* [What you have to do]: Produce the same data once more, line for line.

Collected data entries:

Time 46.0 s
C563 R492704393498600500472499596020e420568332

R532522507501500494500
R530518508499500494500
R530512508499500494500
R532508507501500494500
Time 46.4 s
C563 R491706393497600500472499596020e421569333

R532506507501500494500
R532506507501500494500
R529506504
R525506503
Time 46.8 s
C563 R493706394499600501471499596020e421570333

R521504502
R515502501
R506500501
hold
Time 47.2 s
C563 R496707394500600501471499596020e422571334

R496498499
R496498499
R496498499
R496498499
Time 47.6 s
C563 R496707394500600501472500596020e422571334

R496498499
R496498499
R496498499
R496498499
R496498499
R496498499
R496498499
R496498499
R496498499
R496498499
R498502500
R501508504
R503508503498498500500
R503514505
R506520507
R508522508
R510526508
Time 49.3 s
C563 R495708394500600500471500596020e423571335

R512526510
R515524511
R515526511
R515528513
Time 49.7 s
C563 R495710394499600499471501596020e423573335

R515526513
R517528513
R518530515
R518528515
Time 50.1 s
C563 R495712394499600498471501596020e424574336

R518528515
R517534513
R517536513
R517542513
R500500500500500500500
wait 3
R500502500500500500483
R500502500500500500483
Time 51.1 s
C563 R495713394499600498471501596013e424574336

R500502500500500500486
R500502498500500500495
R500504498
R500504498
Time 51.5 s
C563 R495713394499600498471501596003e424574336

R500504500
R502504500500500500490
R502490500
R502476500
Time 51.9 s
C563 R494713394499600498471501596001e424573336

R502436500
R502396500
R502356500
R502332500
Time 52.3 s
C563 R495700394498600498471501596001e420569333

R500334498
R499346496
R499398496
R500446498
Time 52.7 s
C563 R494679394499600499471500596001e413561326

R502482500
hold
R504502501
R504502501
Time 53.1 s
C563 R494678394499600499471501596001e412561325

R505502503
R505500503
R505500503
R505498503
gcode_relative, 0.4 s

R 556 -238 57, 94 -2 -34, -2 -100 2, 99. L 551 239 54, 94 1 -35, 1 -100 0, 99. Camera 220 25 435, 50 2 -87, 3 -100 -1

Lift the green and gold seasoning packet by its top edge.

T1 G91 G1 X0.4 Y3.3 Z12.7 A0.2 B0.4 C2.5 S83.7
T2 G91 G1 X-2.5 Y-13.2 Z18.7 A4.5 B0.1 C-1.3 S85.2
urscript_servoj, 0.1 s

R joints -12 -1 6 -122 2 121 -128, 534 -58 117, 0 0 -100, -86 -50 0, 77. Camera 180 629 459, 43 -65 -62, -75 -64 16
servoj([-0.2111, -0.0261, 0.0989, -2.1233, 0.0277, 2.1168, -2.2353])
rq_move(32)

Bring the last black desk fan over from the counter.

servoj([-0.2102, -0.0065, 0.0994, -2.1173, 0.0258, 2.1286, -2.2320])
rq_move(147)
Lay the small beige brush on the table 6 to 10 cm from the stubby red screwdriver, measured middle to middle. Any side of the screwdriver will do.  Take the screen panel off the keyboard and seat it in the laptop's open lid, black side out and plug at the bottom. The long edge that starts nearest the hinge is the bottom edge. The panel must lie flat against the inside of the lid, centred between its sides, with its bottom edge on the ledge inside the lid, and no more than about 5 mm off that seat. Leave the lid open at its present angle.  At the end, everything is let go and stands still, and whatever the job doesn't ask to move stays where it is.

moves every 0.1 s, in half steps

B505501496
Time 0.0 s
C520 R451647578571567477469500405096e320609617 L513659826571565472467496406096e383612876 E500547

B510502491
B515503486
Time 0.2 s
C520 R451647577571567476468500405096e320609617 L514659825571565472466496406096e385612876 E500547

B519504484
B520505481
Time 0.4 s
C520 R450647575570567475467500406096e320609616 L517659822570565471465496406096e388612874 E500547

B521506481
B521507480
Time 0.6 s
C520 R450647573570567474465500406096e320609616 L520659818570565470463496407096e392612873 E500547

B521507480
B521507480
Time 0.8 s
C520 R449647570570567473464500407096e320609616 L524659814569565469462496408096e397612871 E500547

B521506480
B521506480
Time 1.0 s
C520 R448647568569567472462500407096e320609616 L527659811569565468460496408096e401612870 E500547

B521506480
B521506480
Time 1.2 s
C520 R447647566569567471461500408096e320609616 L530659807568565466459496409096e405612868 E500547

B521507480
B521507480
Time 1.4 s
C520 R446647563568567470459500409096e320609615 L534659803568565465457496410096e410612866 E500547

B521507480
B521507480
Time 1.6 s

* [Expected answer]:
Time 46.0 s
C563 R492704393498600500472499596020e420568332

R532522507501500494500
R530518508499500494500
R530512508499500494500
R532508507501500494500
Time 46.4 s
C563 R491706393497600500472499596020e421569333

R532506507501500494500
R532506507501500494500
R529506504
R525506503
Time 46.8 s
C563 R493706394499600501471499596020e421570333

R521504502
R515502501
R506500501
hold
Time 47.2 s
C563 R496707394500600501471499596020e422571334

R496498499
R496498499
R496498499
R496498499
Time 47.6 s
C563 R496707394500600501472500596020e422571334

R496498499
R496498499
R496498499
R496498499
R496498499
R496498499
R496498499
R496498499
R496498499
R496498499
R498502500
R501508504
R503508503498498500500
R503514505
R506520507
R508522508
R510526508
Time 49.3 s
C563 R495708394500600500471500596020e423571335

R512526510
R515524511
R515526511
R515528513
Time 49.7 s
C563 R495710394499600499471501596020e423573335

R515526513
R517528513
R518530515
R518528515
Time 50.1 s
C563 R495712394499600498471501596020e424574336

R518528515
R517534513
R517536513
R517542513
R500500500500500500500
wait 3
R500502500500500500483
R500502500500500500483
Time 51.1 s
C563 R495713394499600498471501596013e424574336

R500502500500500500486
R500502498500500500495
R500504498
R500504498
Time 51.5 s
C563 R495713394499600498471501596003e424574336

R500504500
R502504500500500500490
R502490500
R502476500
Time 51.9 s
C563 R494713394499600498471501596001e424573336

R502436500
R502396500
R502356500
R502332500
Time 52.3 s
C563 R495700394498600498471501596001e420569333

R500334498
R499346496
R499398496
R500446498
Time 52.7 s
C563 R494679394499600499471500596001e413561326

R502482500
hold
R504502501
R504502501
Time 53.1 s
C563 R494678394499600499471501596001e412561325

R505502503
R505500503
R505500503
R505498503
gcode_relative, 0.4 s

R 556 -238 57, 94 -2 -34, -2 -100 2, 99. L 551 239 54, 94 1 -35, 1 -100 0, 99. Camera 220 25 435, 50 2 -87, 3 -100 -1

Lift the green and gold seasoning packet by its top edge.

T1 G91 G1 X0.4 Y3.3 Z12.7 A0.2 B0.4 C2.5 S83.7
T2 G91 G1 X-2.5 Y-13.2 Z18.7 A4.5 B0.1 C-1.3 S85.2
urscript_servoj, 0.1 s

R joints -12 -1 6 -122 2 121 -128, 534 -58 117, 0 0 -100, -86 -50 0, 77. Camera 180 629 459, 43 -65 -62, -75 -64 16
servoj([-0.2111, -0.0261, 0.0989, -2.1233, 0.0277, 2.1168, -2.2353])
rq_move(32)

Bring the last black desk fan over from the counter.

servoj([-0.2102, -0.0065, 0.0994, -2.1173, 0.0258, 2.1286, -2.2320])
rq_move(147)
Lay the small beige brush on the table 6 to 10 cm from the stubby red screwdriver, measured middle to middle. Any side of the screwdriver will do.  Take the screen panel off the keyboard and seat it in the laptop's open lid, black side out and plug at the bottom. The long edge that starts nearest the hinge is the bottom edge. The panel must lie flat against the inside of the lid, centred between its sides, with its bottom edge on the ledge inside the lid, and no more than about 5 mm off that seat. Leave the lid open at its present angle.  At the end, everything is let go and stands still, and whatever the job doesn't ask to move stays where it is.

moves every 0.1 s, in half steps

B505501496
Time 0.0 s
C520 R451647578571567477469500405096e320609617 L513659826571565472467496406096e383612876 E500547

B510502491
B515503486
Time 0.2 s
C520 R451647577571567476468500405096e320609617 L514659825571565472466496406096e385612876 E500547

B519504484
B520505481
Time 0.4 s
C520 R450647575570567475467500406096e320609616 L517659822570565471465496406096e388612874 E500547

B521506481
B521507480
Time 0.6 s
C520 R450647573570567474465500406096e320609616 L520659818570565470463496407096e392612873 E500547

B521507480
B521507480
Time 0.8 s
C520 R449647570570567473464500407096e320609616 L524659814569565469462496408096e397612871 E500547

B521506480
B521506480
Time 1.0 s
C520 R448647568569567472462500407096e320609616 L527659811569565468460496408096e401612870 E500547

B521506480
B521506480
Time 1.2 s
C520 R447647566569567471461500408096e320609616 L530659807568565466459496409096e405612868 E500547

B521507480
B521507480
Time 1.4 s
C520 R446647563568567470459500409096e320609615 L534659803568565465457496410096e410612866 E500547

B521507480
B521507480
Time 1.6 s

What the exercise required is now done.